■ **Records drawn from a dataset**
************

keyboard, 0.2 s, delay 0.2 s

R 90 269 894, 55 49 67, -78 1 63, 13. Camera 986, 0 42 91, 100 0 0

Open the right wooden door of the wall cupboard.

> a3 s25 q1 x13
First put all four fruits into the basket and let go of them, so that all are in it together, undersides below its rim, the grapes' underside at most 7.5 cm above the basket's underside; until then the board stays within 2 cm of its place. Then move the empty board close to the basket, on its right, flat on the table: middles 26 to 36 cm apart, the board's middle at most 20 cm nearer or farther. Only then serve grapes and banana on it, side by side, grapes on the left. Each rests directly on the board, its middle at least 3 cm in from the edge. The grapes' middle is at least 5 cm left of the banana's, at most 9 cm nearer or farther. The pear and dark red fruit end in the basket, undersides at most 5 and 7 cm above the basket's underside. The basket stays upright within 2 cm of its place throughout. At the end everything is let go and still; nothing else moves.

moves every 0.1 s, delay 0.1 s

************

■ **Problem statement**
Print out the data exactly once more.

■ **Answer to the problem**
keyboard, 0.2 s, delay 0.2 s

R 90 269 894, 55 49 67, -78 1 63, 13. Camera 986, 0 42 91, 100 0 0

Open the right wooden door of the wall cupboard.

> a3 s25 q1 x13
First put all four fruits into the basket and let go of them, so that all are in it together, undersides below its rim, the grapes' underside at most 7.5 cm above the basket's underside; until then the board stays within 2 cm of its place. Then move the empty board close to the basket, on its right, flat on the table: middles 26 to 36 cm apart, the board's middle at most 20 cm nearer or farther. Only then serve grapes and banana on it, side by side, grapes on the left. Each rests directly on the board, its middle at least 3 cm in from the edge. The grapes' middle is at least 5 cm left of the banana's, at most 9 cm nearer or farther. The pear and dark red fruit end in the basket, undersides at most 5 and 7 cm above the basket's underside. The basket stays upright within 2 cm of its place throughout. At the end everything is let go and still; nothing else moves.

moves every 0.1 s, delay 0.1 s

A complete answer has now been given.